Las víboras cambian, pues, de piel, dejando restos de cuero escamoso que brillan bajo el sol, mientras el cuerpo vulnerable, liso se arrastra hacia otro lugar en busca de refugio. ¿No es acaso la escritura algo parecido, vestigios de un yo que ya no está y que deja esparcidos sobre la página restos de signos?
En el primer fragmento, los cuerpos mudados «se vuelven piscinas: cristalinos, desnutridos, agua adulterada y brillante». A partir del segundo, y en adelante, la víbora (la escritura) se adentra, como la joven Parca de Valéry, en el desierto apaisado de la página, del cuerpo: Y serpenteas esas vidas buscando las fisuras, los huecos sin latido, para colocar tímidos fragmentos de la tuya.
Si hay algo que aprendemos en el curso de los años es a distinguir entre casa y hogar. Ajenas paredes de alquiler donde rebota la mirada que no encuentra un dónde. Paredes donde la memoria no alcanza a proyectar hologramas felices de un pasado ni acuarelas fugaces de un ahora, porque: Las paredes de las casas de alquiler tampoco tienen ojos. Así que decides ir afuera de la casa a buscar otros ojos que te miren, que te vigilen con sus largas pestañas, antes de que sea tarde y / multipliques tu propia mirada hacia dentro y construyas paredes dentro / de paredes.
Alguno de los fragmentos toma forma de diario lírico donde la autora tantea la presencia de los otros en el mapa: J. F., en su primer día de visita, me suelta: «Esto se parece a un verano inglés». Pero no es cierto, J. F. Los veranos ingleses están preñados de acentos con fluctuaciones violentas del barítono al soprano de pajarillo, y se esconden las tripas de las merluzas detrás de los terruños de las bahías.

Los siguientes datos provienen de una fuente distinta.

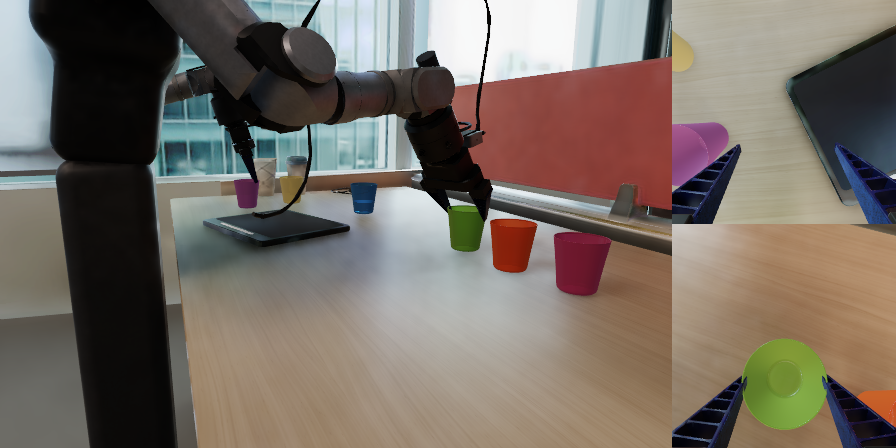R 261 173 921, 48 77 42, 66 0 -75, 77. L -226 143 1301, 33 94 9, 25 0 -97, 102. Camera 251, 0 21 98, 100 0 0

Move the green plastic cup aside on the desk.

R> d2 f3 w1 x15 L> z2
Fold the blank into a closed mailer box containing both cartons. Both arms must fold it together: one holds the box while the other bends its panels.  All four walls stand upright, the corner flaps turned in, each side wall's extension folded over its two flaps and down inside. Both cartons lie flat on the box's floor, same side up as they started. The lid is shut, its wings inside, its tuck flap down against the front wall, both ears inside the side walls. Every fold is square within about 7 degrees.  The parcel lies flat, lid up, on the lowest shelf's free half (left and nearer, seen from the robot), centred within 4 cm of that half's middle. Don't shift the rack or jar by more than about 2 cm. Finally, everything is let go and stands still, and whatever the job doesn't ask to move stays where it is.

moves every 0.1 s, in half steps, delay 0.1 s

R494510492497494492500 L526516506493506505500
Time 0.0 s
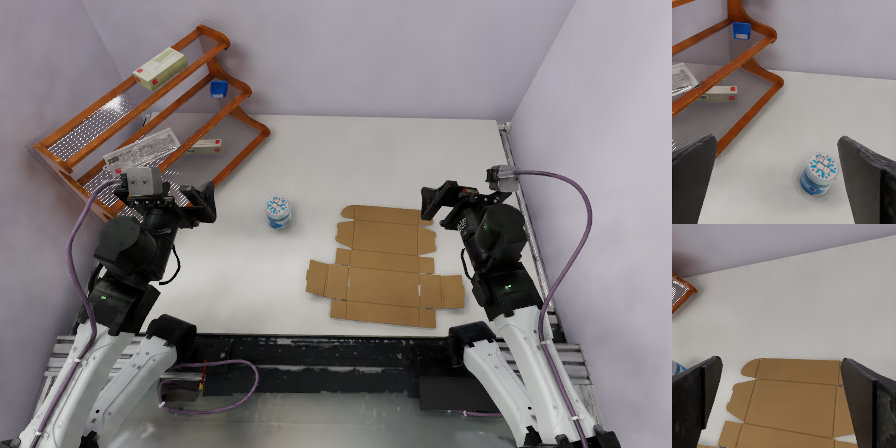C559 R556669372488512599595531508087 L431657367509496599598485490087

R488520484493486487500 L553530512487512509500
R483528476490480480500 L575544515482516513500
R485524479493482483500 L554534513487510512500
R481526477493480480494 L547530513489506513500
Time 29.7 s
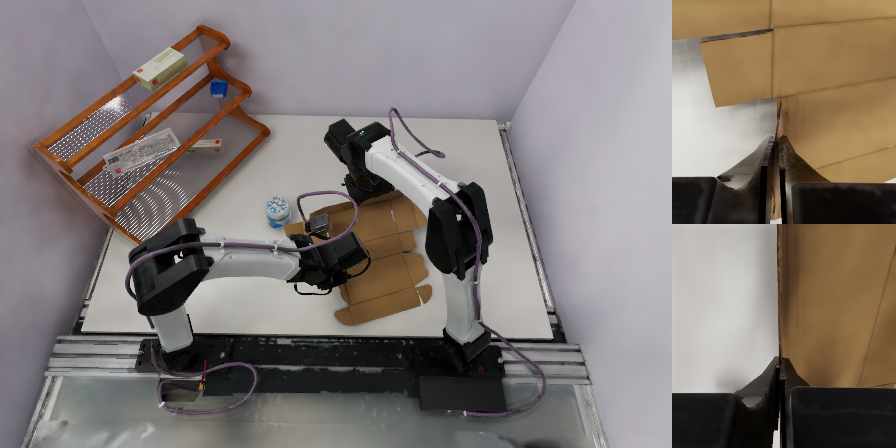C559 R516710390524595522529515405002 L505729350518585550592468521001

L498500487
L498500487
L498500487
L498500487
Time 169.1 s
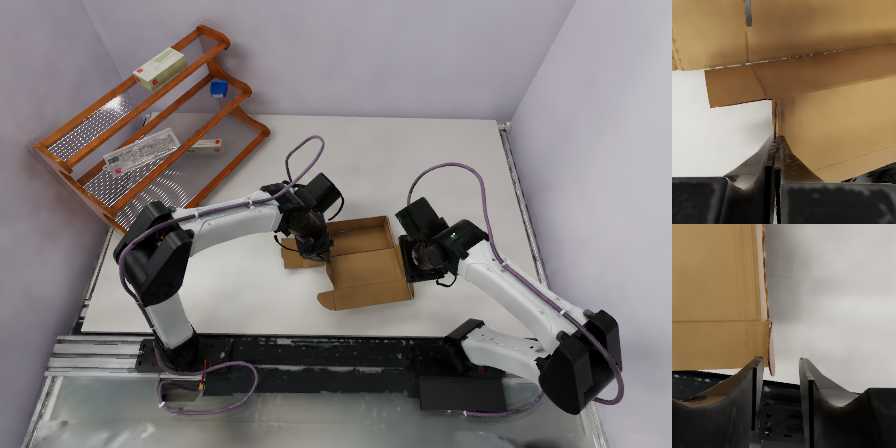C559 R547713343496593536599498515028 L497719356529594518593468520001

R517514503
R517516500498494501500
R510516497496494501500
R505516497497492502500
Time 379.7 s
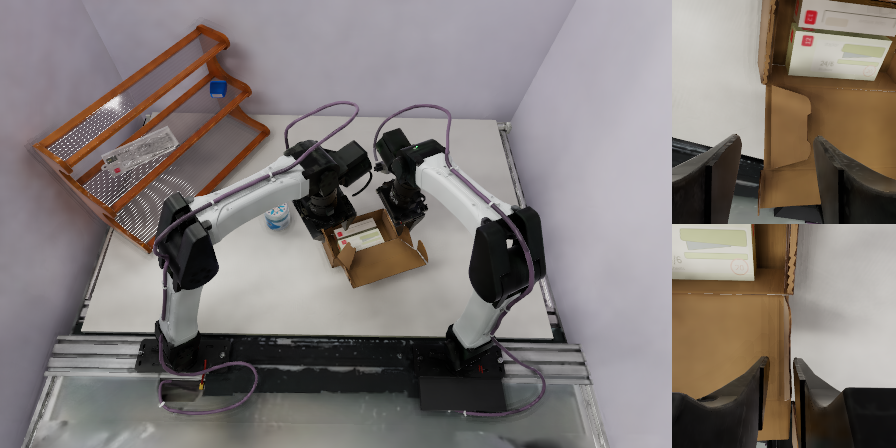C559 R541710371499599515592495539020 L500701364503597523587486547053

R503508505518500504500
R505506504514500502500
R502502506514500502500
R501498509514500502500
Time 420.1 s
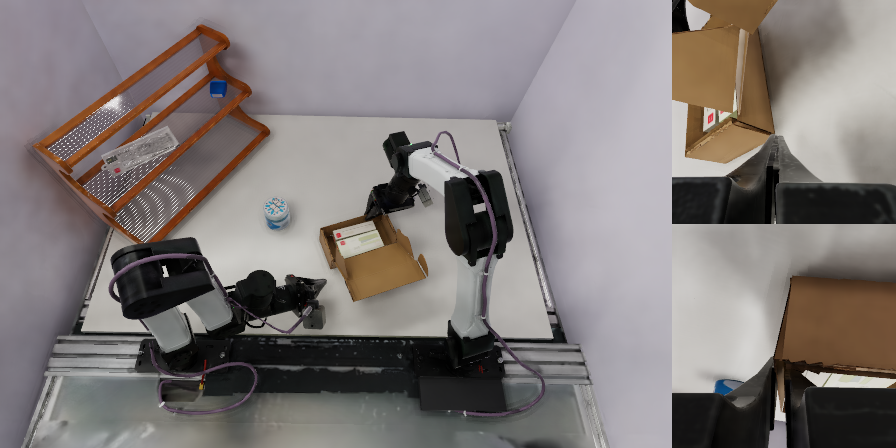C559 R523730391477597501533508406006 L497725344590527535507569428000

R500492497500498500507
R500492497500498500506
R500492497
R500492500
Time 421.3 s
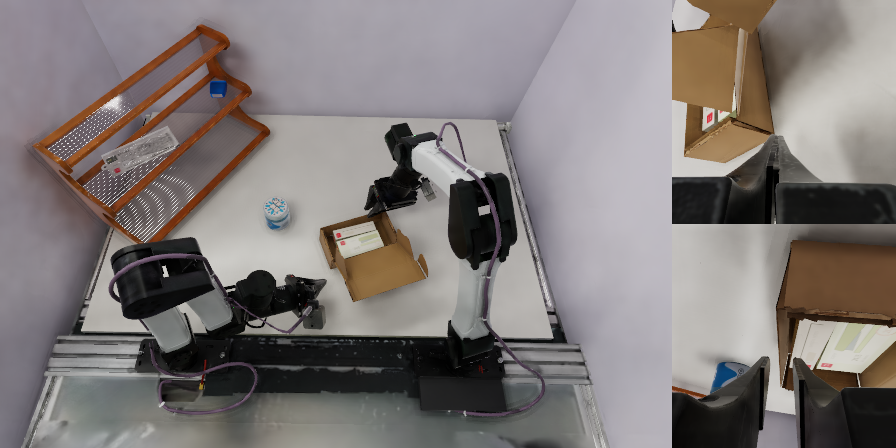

En una suerte de sofocado in crescendo, de rapsodia en voz baja, Belmonte cierra la primera de las partes con notas sombrías que serán preludio de la segunda, donde la enfermedad y sus geografías serán protagonistas: Hay un olor a muerte que no se me quita del cuerpo. Necesito descubrir ese espacio donde la violencia se desnuda y se vuelve valle.
La casa es una llaga, la segunda entrega, viene presidida por una cita de Marta Sanz sintética y esclarecedora: Arranca la época de las enfermedades mágicas.
Algo más breve que la anterior, los diecinueve fragmentos que la componen llega preñada de herida, dolor, somatizaciones imperfectas, fiebres, vísceras, sensaciones organizadas en una suerte de bestiario donde la enfermedad, rampante, proyecta sus garras de león y el miedo a perseverar en tal estado picotea el costado con la constancia de un buitre imaginario: Siento el dolor y busco la parábola. Noto una quemazón que va cociéndose lentamente y que a veces se desborda en pequeños charquitos de sangre. Luego percibo una garra que me ase los labios de la vulva e intenta desprenderlos. Siento el dolor, busco la parábola.
En el descanso que le concede esa lucidez excesiva atenta a la descripción del mínimo rumor que la enfermedad ocasiona en su cuarto (su cuerpo), la autora posiciona su ethos de eterna convaleciente: Para tener una enfermedad —sobre todo si es de naturaleza intensamente psicosomática— necesitas un cómplice.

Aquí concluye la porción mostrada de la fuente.